Локки положил вторую колоду, почесался за тонким поясом брюк и поднял третью колоду. Он улыбнулся Реквину и приподнял брови.
— Третья сработала бы лучше, если бы я мог пользоваться правой рукой.
— Зачем? Ведь вы отлично обходитесь без нее.
Локки вздохнул и выложил поверх груды на столе первую карту из новой колоды.
— Девятка чаш? Выглядит знакомо?
Реквин рассмеялся и покачал головой. Локки положил третью колоду рядом с предыдущими, встал и достал из брюк еще одну колоду.
— Ваши служители, конечно, обнаружили бы эти колоды. Они так искусны, что, конечно, у человека без куртки и обуви нашли бы четыре… подождите, почему четыре? Я, должно быть, неверно сосчитал…
Он извлек из-под рубашки пятую колоду и присоединил ее к небольшой башне на столе.
— Я никак не мог спрятать пять колод от ваших охранников, мастер Реквин. Пять колод — это совершенно нелепо. Но вот они. Боюсь, если бы понадобилось пронести больше, пришлось бы доставать из не вполне приличных мест. И как ни жаль мне в этом сознаваться, у меня нет задуманной вами карты. Но подождите… я, кажется, знаю, где ее найти…
Он поднял со стола недопитую бутылку вина и извлек из-под нее карту.
— Ваша карта, — сказал он, поворачивая ее кончиками пальцев левой руки. — Десятка
— Что ж, — рассмеялся Реквин, демонстрируя под оправой очков широкую дугу желтоватых зубов. — Весьма искусно. И вдобавок одной рукой. Но даже если я признаю, что вы можете проделывать такие трюки постоянно, в присутствии моих служителей и гостей… вы и мастер де Ферра проводили много времени за играми, где контроль гораздо более тщательный, чем над карточными столами.
— Я могу рассказать вам, как обмануть и в этих играх. Только освободите меня.
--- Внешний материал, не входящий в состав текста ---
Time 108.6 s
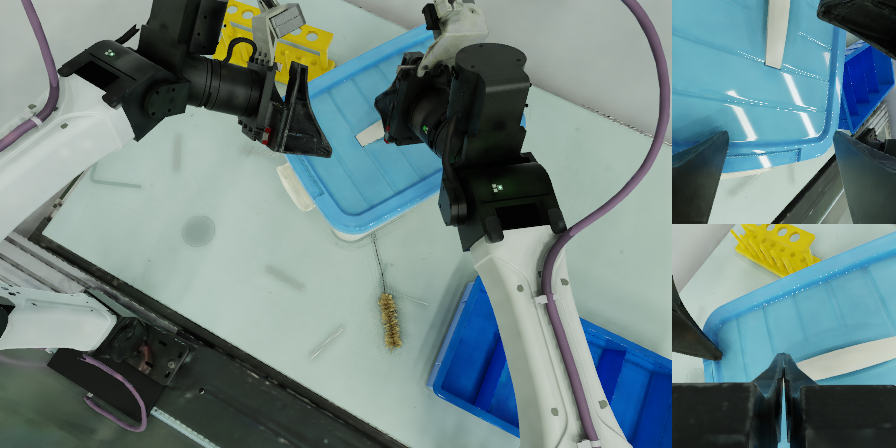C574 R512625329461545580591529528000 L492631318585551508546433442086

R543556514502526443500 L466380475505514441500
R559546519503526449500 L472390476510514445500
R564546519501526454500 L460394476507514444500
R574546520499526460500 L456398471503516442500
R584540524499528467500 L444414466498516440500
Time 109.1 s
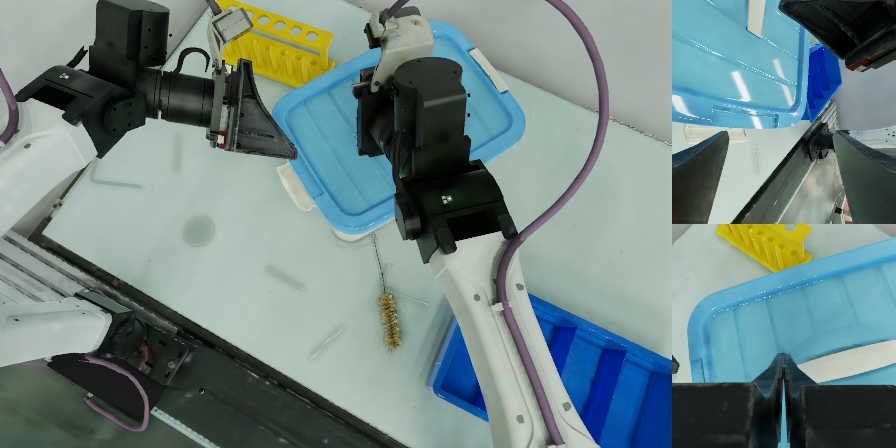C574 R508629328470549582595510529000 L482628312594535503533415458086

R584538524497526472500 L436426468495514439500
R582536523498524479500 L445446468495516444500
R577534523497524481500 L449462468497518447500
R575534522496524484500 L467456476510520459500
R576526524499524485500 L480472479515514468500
— Зачем предоставлять вам такое преимущество?
— Тогда давайте поменяемся. Освободите мою правую руку, — сказал Локки, вкладывая в слова всю искренность, на какую был способен, — и я объясню вам, почему не следует доверять нынешней системе безопасности в Солнечном Шпиле.
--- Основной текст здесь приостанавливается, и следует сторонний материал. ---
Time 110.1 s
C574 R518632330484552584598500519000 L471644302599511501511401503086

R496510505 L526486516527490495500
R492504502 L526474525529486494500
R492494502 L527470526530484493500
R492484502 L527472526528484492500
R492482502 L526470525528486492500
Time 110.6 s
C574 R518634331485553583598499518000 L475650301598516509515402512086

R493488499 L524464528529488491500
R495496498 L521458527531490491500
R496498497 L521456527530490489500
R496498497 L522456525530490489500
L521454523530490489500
Реквин посмотрел на него, сложил пальцы в перчатках и кивнул Селендри. Та убрала лезвия — не перестав, впрочем, направлять их на Локки — и нажала на переключатель за столом. Локки, неожиданно свободный, выпрямился и стал растирать правое запястье.
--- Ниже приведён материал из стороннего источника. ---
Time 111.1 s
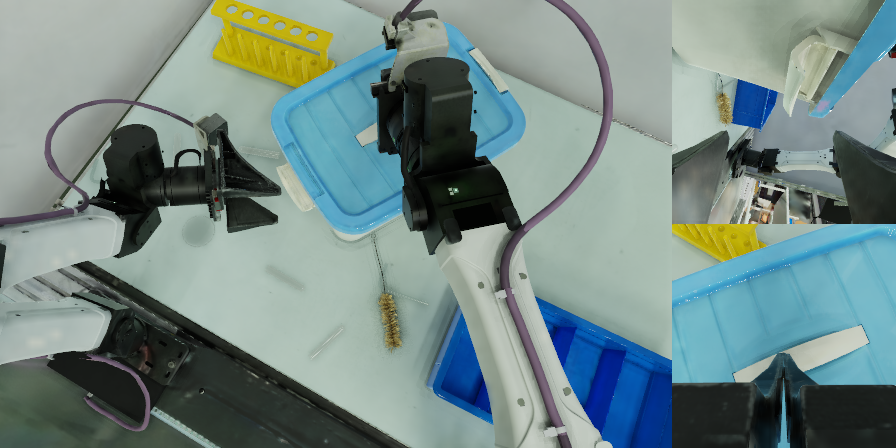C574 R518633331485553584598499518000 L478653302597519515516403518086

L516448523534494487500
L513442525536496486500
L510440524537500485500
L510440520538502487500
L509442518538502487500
— Вы очень любезны, — сказал он. — Действительно, мы много играли не только за карточными столами. Но каких игр мы тщательно избегали? «Красные и черные», «Считаем до двадцати», «Желание девушки». Всех игр, в которых гости играют против Солнечного Шпиля, а не друг против друга. Игр, математически рассчитанных на то, что заведение всегда остается в выигрыше.
— Иначе трудно заработать, мастер Коста.
— Да. И для нас они совершенно бесполезны: мне нужны плоть и кровь, чтоб было кого дурачить. Мне безразлично, сколько при этом у вас действует механизмов и сколько служителей за мной наблюдают. В игре между гостями всегда возможен обман. Это так же верно, как вода проходит сквозь щели корабельного корпуса.
— Очень смелая речь, — сказал Реквин. — Меня восхищает красноречие обреченных, мастер Коста. Но мы с вами оба знаем, невозможно обмануть, скажем, «Карусель риска» — разве только все четверо игроков сговорятся, что делает игру совершенно бессмысленной.
— Это верно. Обмануть карусель невозможно, по крайней мере в вашей башне. Но если нельзя обмануть игру, можно обмануть игроков. Вы знаете, что такое бета паранелла?
— Снотворное. Очень дорогая алхимия.
— Да. Бесцветная, безвкусная и вдвойне действенная, если принята с алкоголем. Вчера вечером за каждой партией, прежде чем передать карты, мы с Джеромом посыпали ею пальцы. У мадам Корвалье есть хорошо известная привычка жевать за игрой и облизывать пальцы. Рано или поздно она должна была получить достаточную дозу, чтобы отключиться.
— Да, — сказал Реквин, явно озадаченный. — Селендри, ты что-нибудь знаешь об этом?
— По крайней мере могу поручиться, что у Корвалье есть такая привычка, — шепотом ответила она. — Это ее любимый метод раздражать противников.
— Так и есть, — подтвердил Локки. — Было истинным удовольствием смотреть, как она сама себя усыпляет.
— Готов признать, что ваша история правдоподобна, — сказал Реквин. — Меня самого… немного удивила необычная слабость Измилы.
— Действительно. Эта женщина сложена как эллинг из Древнего стекла. Мы с Джеромом выпили больше; то, что выпила она, не заставило бы ее и глазом моргнуть, если бы не порошок.